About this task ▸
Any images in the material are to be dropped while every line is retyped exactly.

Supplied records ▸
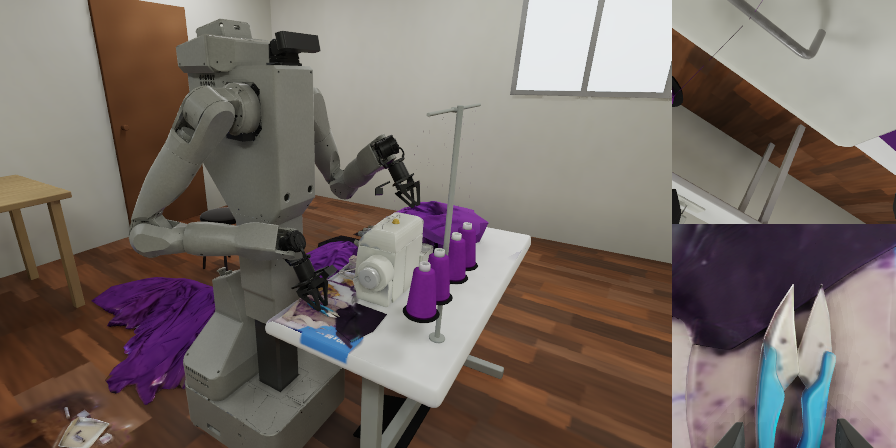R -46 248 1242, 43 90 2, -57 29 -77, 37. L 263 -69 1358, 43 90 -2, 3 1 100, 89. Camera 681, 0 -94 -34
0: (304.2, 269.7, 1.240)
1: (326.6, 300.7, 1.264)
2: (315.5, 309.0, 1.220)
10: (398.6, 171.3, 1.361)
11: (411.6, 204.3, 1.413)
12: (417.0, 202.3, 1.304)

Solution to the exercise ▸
R -46 248 1242, 43 90 2, -57 29 -77, 37. L 263 -69 1358, 43 90 -2, 3 1 100, 89. Camera 681, 0 -94 -34
0: (304.2, 269.7, 1.240)
1: (326.6, 300.7, 1.264)
2: (315.5, 309.0, 1.220)
10: (398.6, 171.3, 1.361)
11: (411.6, 204.3, 1.413)
12: (417.0, 202.3, 1.304)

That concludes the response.